Persino i responsabili dell'ufficio sembravano essersi accorti di questa sua fragilità, sincerandosi spesso che mantenesse il suo benessere, e con Ettore poi, il vicino di scrivania, l'intesa era da subito risultata altissima. Così, quando quel venerdì i colleghi lo cercarono per unirsi a loro per una serata in compagnia a casa di Ernesto, il contabile del secondo piano, accettò di buon grado, convinto finalmente di aver trovato un nuovo gruppo di amici.

Anche il padrone di casa, sebbene non avesse avuto ancora modo di conoscerlo direttamente, lo accolse con cortesia e riguardo e la prima parte della serata trascorse in allegria, tra le pizze e le birre ordinate per l'occasione. Un paio di ragazzi salutarono dopo cena mentre il resto del gruppo si stava preparando al pezzo forte della serata, la partita di Scarabeo, che come Ettore gli aveva spiegato era un grande classico in casa di Ernesto.

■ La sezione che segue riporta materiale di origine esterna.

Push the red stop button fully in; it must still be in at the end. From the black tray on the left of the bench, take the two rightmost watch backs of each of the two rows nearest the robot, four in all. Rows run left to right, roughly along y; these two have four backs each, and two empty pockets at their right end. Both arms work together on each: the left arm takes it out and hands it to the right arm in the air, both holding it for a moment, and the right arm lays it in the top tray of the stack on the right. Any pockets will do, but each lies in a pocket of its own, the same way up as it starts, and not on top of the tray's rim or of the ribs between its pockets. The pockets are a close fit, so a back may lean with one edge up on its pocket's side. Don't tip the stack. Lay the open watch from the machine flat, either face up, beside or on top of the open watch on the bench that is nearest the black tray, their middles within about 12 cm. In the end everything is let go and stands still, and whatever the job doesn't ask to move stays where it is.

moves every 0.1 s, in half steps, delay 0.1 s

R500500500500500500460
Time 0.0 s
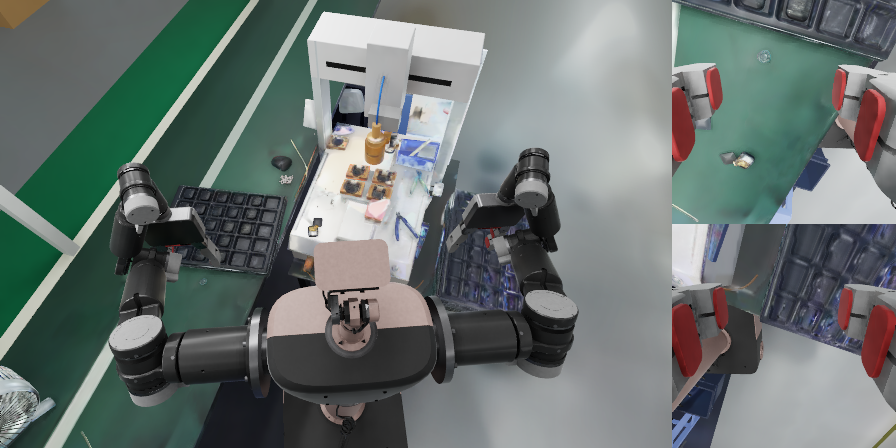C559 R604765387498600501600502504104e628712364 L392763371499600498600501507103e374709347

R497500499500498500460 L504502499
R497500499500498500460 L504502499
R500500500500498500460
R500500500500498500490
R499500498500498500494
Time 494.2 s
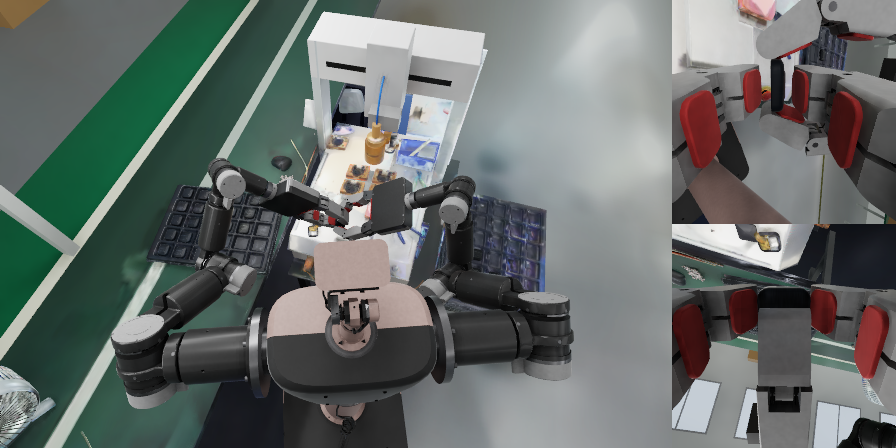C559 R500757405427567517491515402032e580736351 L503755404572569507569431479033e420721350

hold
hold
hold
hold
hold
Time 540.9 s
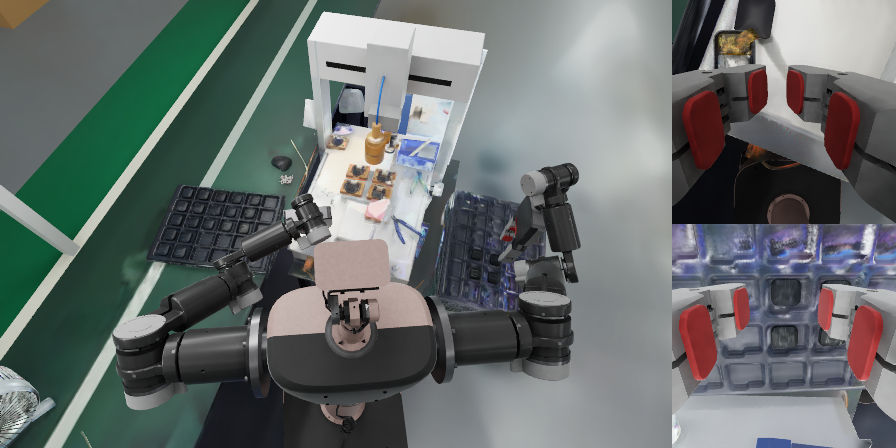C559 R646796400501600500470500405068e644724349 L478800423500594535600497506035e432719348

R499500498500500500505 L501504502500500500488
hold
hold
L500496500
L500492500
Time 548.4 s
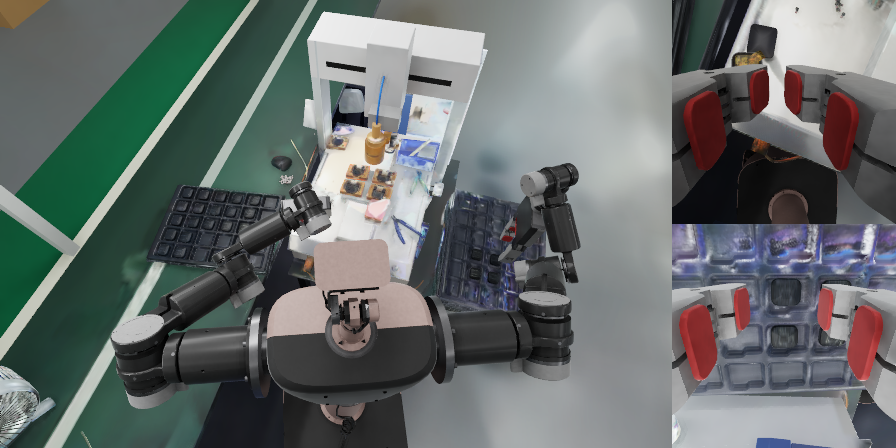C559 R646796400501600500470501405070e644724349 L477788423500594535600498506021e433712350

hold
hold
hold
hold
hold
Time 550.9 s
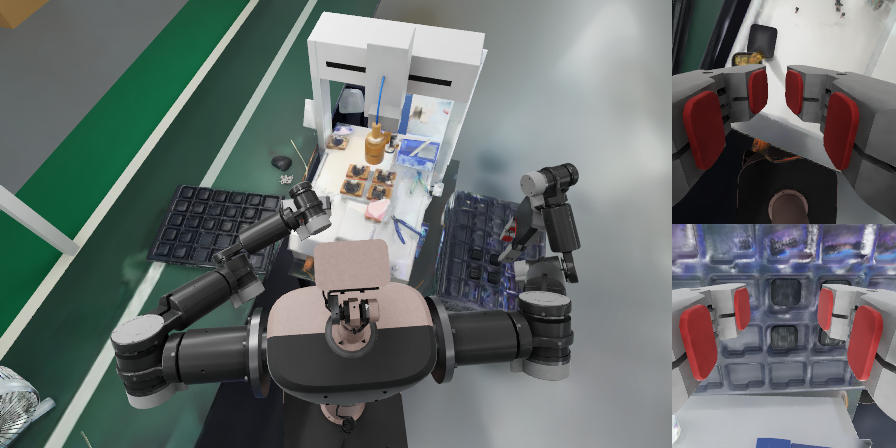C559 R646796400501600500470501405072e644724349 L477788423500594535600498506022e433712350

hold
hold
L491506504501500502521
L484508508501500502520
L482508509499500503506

Per renderla particolarmente pepata, tutti coloro che volevano partecipare al gioco dovevano mettere sul piatto venti euro, in modo da formare un discreto gruzzoletto da destinare al vincitore. Le regole prevedevano un massimo di quattro giocatori, ma spesso la partita si allargava fino a sei o sette, giusto per rendere il premio finale più interessante.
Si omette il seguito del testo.